This module contains functions that can be used to enchance the regions off the solar limb.
"""
import numpy as np
import astropy.units as u
import sunpy.map
from sunkit_image.utils.utils import (
bin_edge_summary,
find_pixel_radii,
get_radial_intensity_summary,
)
__all__ = [
"fit_polynomial_to_log_radial_intensity",
"calculate_fit_radial_intensity",
"normalize_fit_radial_intensity",
"intensity_enhance",
"normalizing_radial_gradient_filter",
]
def fit_polynomial_to_log_radial_intensity(radii, intensity, degree):
"""
Fits a polynomial of degree, "degree" to the log of the radial intensity.
Parameters
----------
radii : `astropy.units.Quantity`
The radii at which the fitted intensity is calculated, nominally in
units of solar radii.
intensity : `numpy.ndarray`
The 1D intensity array to fit the polynomial for.
degree : `int`
The degree of the polynomial.
Returns
-------
polynomial : `numpy.ndarray`
A polynomial of degree, "degree" that fits the log of the intensity
profile as a function of the radius.
"""
return np.polyfit(radii.to(u.R_sun).value, np.log(intensity), degree)

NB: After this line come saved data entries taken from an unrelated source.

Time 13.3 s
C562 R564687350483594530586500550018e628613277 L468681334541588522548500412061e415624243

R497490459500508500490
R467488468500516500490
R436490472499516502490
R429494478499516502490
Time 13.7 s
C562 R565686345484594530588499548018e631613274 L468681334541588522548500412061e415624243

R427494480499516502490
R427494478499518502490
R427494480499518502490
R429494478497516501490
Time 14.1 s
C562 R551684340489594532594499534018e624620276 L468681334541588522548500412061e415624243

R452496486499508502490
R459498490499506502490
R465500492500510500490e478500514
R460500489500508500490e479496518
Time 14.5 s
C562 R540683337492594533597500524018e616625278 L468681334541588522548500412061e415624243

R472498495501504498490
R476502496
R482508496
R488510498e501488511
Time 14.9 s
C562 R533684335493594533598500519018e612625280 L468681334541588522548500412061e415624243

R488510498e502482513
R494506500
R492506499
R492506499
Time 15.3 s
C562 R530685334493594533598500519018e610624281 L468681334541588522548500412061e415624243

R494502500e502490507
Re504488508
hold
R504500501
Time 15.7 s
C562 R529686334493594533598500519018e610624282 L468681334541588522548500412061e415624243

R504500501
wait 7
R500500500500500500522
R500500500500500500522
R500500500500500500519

def calculate_fit_radial_intensity(radii, polynomial):
"""
Calculates the fit value of the radial intensity at the values "radii". The function assumes
that the polynomial is the best fit to the observed log of the intensity as a function of
radius.
Parameters
----------
radii : `astropy.units.Quantity`
The radii at which the fitted intensity is calculated, nominally in
units of solar radii.
polynomial : `numpy.ndarray`
A polynomial of degree "degree" that fits the log of the intensity
profile as a function of the radius.
Returns
-------
fitted intensity : `numpy.ndarray`
An array with the same shape as radii which expresses the fitted
intensity value.
"""
return np.exp(np.poly1d(polynomial)(radii.to(u.R_sun).value))

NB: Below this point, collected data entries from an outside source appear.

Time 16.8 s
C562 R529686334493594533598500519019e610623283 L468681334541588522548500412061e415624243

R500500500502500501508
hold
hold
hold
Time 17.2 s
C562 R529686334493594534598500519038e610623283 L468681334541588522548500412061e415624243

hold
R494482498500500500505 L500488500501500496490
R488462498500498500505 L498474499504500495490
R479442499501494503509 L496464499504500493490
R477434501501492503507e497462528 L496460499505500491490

def normalize_fit_radial_intensity(radii, polynomial, normalization_radius):
"""
Normalizes the fitted radial intensity to the value at the normalization radius. The function
assumes that the polynomial is the best fit to the observed log of the intensity as a function
of radius.
Parameters
----------
radii : `astropy.units.Quantity`
The radii at which the fitted intensity is calculated, nominally in
units of solar radii.
polynomial : `numpy.ndarray`
A polynomial of degree "degree" that fits the log of the intensity
profile as a function of the radius.
normalization_radius : `astropy.units.Quantity`
The radius at which the fitted intensity value is normalized to.
Returns
-------
normalized intensity : `numpy.ndarray`
An array with the same shape as radii which expresses the fitted
intensity value normalized to its value at the normalization radius.
"""
return calculate_fit_radial_intensity(
radii, polynomial
) / calculate_fit_radial_intensity(normalization_radius, polynomial)
def intensity_enhance(
smap,
radial_bin_edges,
scale=None,
summarize_bin_edges="center",
summary=np.mean,
degree=1,
normalization_radius=1 * u.R_sun,
fit_range=[1, 1.5] * u.R_sun,
**summary_kwargs
):
"""
Returns a map with the offlimb emission enhanced.
The enhancement is calculated as follows:
A summary statistic of the radial dependence of the offlimb emission is calculated.
Since the UV and EUV emission intensity drops of quickly off the solar limb, it makes sense
to fit the log of the intensity statistic using some appropriate function.
The function we use here is a polynomial.
To calculate the enhancement, the fitted function is normalized to its value at the
normalization radius from the center of the Sun (a sensible choice is the solar radius).
The offlimb emission is then divided by this normalized function.
.. note::
After applying the filter, current plot settings such as the image normalization
may have to be changed in order to obtain a good-looking plot.
Parameters
----------
smap : `sunpy.map.Map`
The SunPy map to enchance.
radial_bin_edges : `astropy.units.Quantity`
A two-dimensional array of bin edges of size [2, nbins] where nbins is
the number of bins.
scale : None or `astropy.units.Quantity`, optional
The radius of the Sun expressed in map units.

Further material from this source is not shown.